第十週:彼と彼女(土曜日)
〈そこで先代の女王は私にこう言われました。〈女王たるもの、皆の手本となるため自ら率先し五つの事を正しく行わなければなりません。それはつまり、一つは貌、一つは言、一つは視、一つは聴、一つは想です。〉〉
《西暦2019年4月25日》
〈〈即ち、貌は恭、言は従、視は明、聴は聡、想は叡であり、五事それぞれにそれぞれの徳があるのです。〉〉
《木曜日。16時57分》
〈〈容貌恭敬であれば厳粛となり、言語従順であれば巣は治まり、視ること分明であれば知恵となり、聴くこと聡明であれば善謀となり、想いが深ければ聖に至るわけです。〉〉
《地球。日本。東京都立石神井公園》
〈〈あなたは私に似て貌、視、聴の三事については天与のものがありますし、また想についても、これから巣の皆を統率して行くなかで叩き鍛えられていくことでしょう。〉〉
《くつろぎ広場》
〈〈が、しかし、言の一事については父親に似てしまったのか、どうも従順とは言い難く、かつ不明瞭な場合もよく見受けられます。〉〉
《――の、とある東屋》
〈〈特に、話の本筋とは違う話を延々長々としてしまうのはあなたの最も悪い癖であり、その点を今後どう改善して行くのか?よく考えておく必要があるでしょう。〉〉
《――の、横に置かれた奇妙なポッドの中》
〈この先代女王の言葉を聴き、私はこの小さな頭をガーンッと殴られたような衝撃を受けました。
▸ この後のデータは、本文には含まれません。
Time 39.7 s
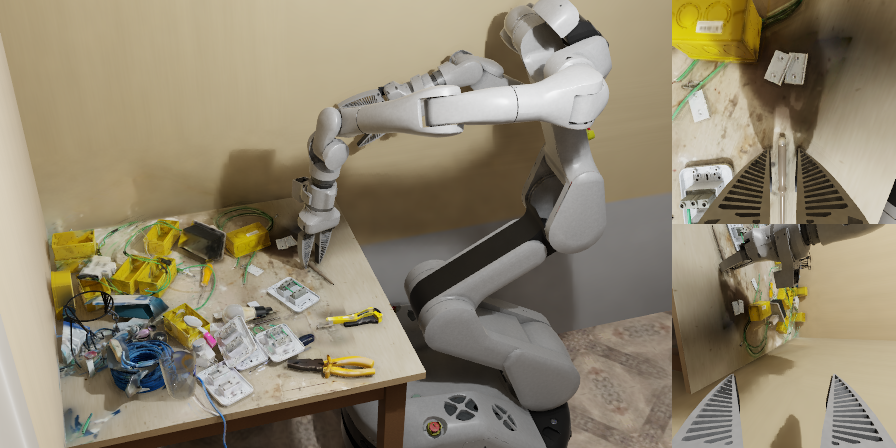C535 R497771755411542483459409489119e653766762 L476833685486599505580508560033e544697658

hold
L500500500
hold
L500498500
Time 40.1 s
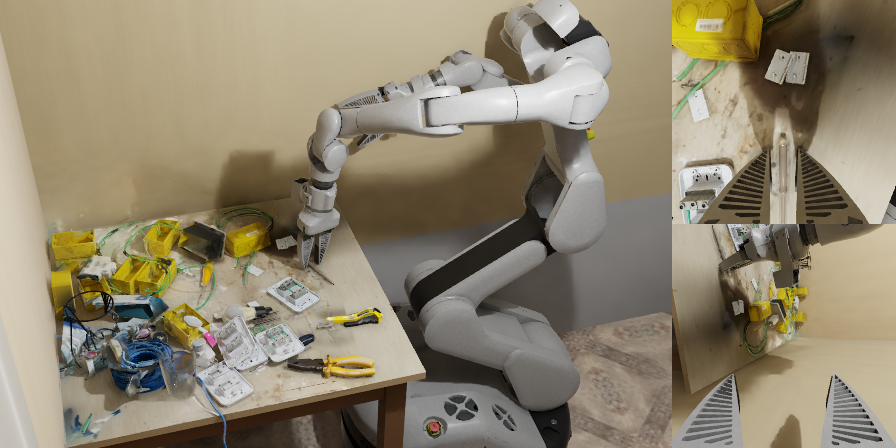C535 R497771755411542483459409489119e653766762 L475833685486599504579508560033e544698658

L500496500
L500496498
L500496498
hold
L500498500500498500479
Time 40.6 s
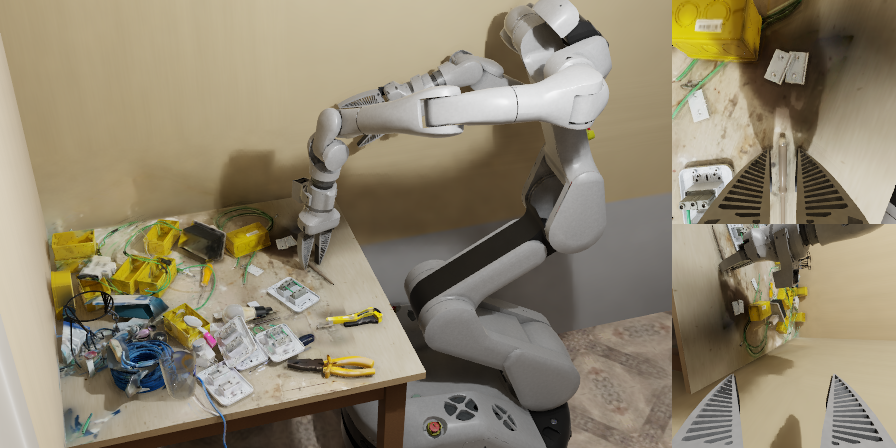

まあ、とは言っても、あなた方から見れば我々オオツタハコバツバメバチの頭の大きさなどどれもこれも同じように見えるかも知れませんが、私こう見えても他の者達に比べ小顔で通っていてですね、まあ代わりに腹部がちょっと大きいのが玉に瑕ではあるのですが、それでも頭部・胸部・前翅のバランスは大変よく、そう云う意味で先代女王も私の容貌については“天与のものがある”とまで言ってくれたワケでして、配下の者も――〉
《――の、天井に出来たオオツタハコバツバメバチの巣》
〈しかしそれでも、やはり女王と云うかメスの見る目とオスの見る目と云うのは少々異なるようでして、いくら配下のメスたちが私の容貌を誉めそやしてくれたとしても、私の伴侶となるオスが同じように私のこの容貌を良く想ってくれるかどうか不安がないワケではないのですが、この辺お分かり頂けますか?〉
「あー、はい、私は光なので実感としてはよく分かりませんが、それでも有性生殖種の知人の話などを聞くと確かにオスとメ――」
〈そうですか、分かって頂けますか、分かって頂けたようなら幸いですが、ところで――〉
《――の中にある、女王の王台》
〈――と云うことで、私も将来的にはこの巣の女王として夫を娶り子を成さねばならない、その子たちが平和で健康で文化的な最低限度の生活を送れる巣を築かねばならぬとの想いから、先代女王の忠告、特に 〈よく考えておく必要があるでしょう。〉と言われた“言”の一事については日々想いを新たに注意するよう気を付けているところなのですが――そもそも私、そんなにお喋りですか?〉
「え?」
〈あ、いえ、そんな、私が女王だからと云って変な気遣いは御無用です。色々な方のご意見、特にこんな 《ジバレー》の方とお話する機会もそうはありませんので、是非、忌憚のないご意見をお願い致したいところですわ。〉
「あー、えー、まー、あ、ですがその前に、皆さんがここに来た理由と云うか、皆さんのジャンプについてお訊ねしたいワケで――」
〈――ここに来た理由?〉
「はい。過去の資料から何やら別の惑星に向われると云うのは知っているのですが――」
〈理由と云うか、それは、この惑星がそろそろ破壊されるからではないのですか?〉
(続く)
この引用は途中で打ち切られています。